Georgian politician (born 1978)

Mindia Janelidze (მინდია ჯანელიძე; born 26 July 1978) is a Georgian security official and politician who as the country's Minister of Defense in the Cabinet of Irakli Garibashvili from 5 November 2014 to 1 May 2015. In May 2015, he was appointed Secretary of Council of State Security and Crisis Management, an office he had once filled from January to November 2014.

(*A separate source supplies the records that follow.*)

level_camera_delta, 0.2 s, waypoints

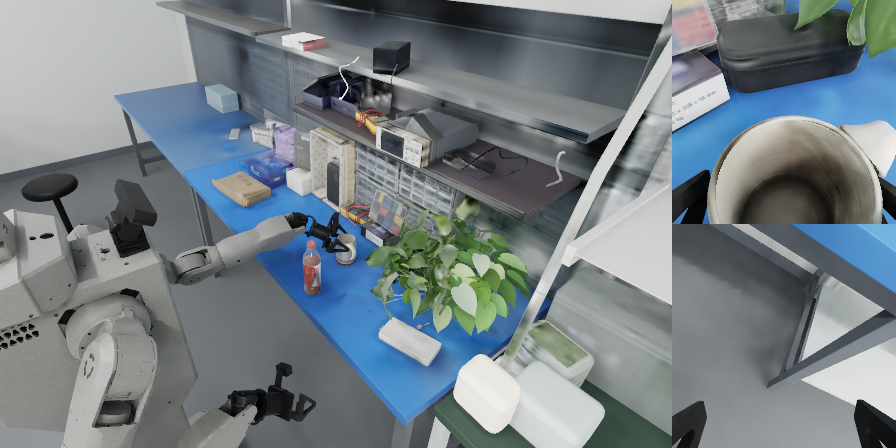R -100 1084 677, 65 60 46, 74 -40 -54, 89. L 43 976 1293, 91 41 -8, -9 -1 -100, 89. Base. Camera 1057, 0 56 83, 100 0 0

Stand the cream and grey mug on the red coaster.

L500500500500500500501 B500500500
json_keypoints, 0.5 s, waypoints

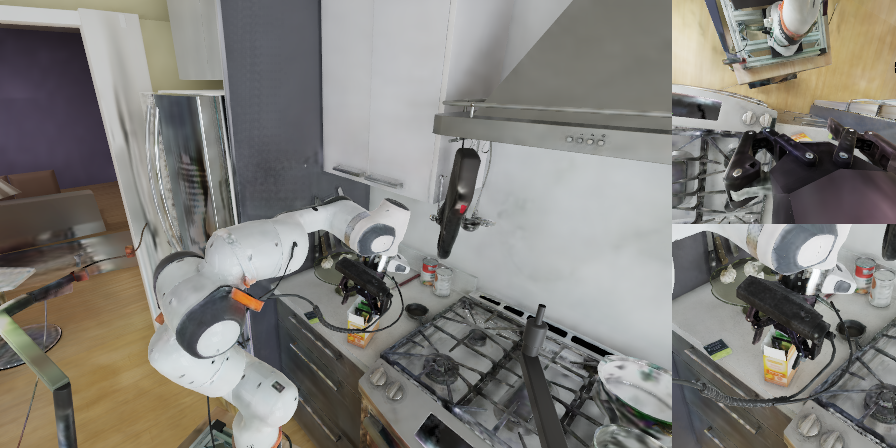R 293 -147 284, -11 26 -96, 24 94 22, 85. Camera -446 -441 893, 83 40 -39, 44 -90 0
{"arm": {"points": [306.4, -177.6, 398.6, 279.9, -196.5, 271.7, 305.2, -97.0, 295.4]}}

== Early life and career ==
Janelidze was born in Tbilisi, the capital of then-Soviet Georgia in 1978. He graduated from the Academy of the State Security of Georgia with a degree in law in 2000. He served as a field officer for Georgia's Foreign Intelligence Service from 2000 to 2004 and held various positions in the intelligence agencies from 2004 to 2012. He directed Georgia's Interior Ministry's Counter-Intelligence Department from 2012 until being appointed, in January 2014, as an aide to Prime Minister and Janelidze's former superior as the Interior Minister, Irakli Garibashvili, in national security issues and secretary of the recently established Council of State Security and Crisis Management.

== Defense Minister ==
On 5 November 2014 Mindia Janelidze was appointed by Prime Minister Garibashvili as Minister of Defense following the controversial dismissal of Irakli Alasania. Janelidze vowed to continue NATO-oriented "course of development of the armed forces". In his new capacity, Janelidze took part in negotiations with NATO officials over the implementation of "Substantial Package" offered by the alliance to Georgia at its 2014 Wales summit and oversaw the departure of Georgian troops as part of the country's continued commitment to the NATO-led efforts in Afghanistan, now within the frame of follow-on Resolute Support Mission.

Janelidze and his ministry became embroiled in a controversy over the Ministry's statement on the death of Aleksandre Grigolashvili, a pro-Ukrainian Georgian volunteer fighter, in the War in Donbass on 20 December 2014. The statement—blaming Georgia's former government for the death, and calling "on the citizens not to yield to provocation and not to endanger own lives in exchange of various offers”—drew widespread condemnation from several opposition and some ruling Georgian Dream coalition politicians as well as wider public. The opposition and formerly ruling United National Movement demanded that Janelidze resigned. The Ministry was forced to remove the text from its website and apologize, saying Janelidze had not been familiar with its content prior to its publication. The minister himself declined to make further comments, adding that it was not in Georgia's "national interests to participate in any military conflict" in Ukraine. Janelidze was replaced with Tinatin Khidasheli in the cabinet reshuffle on 1 May 2015.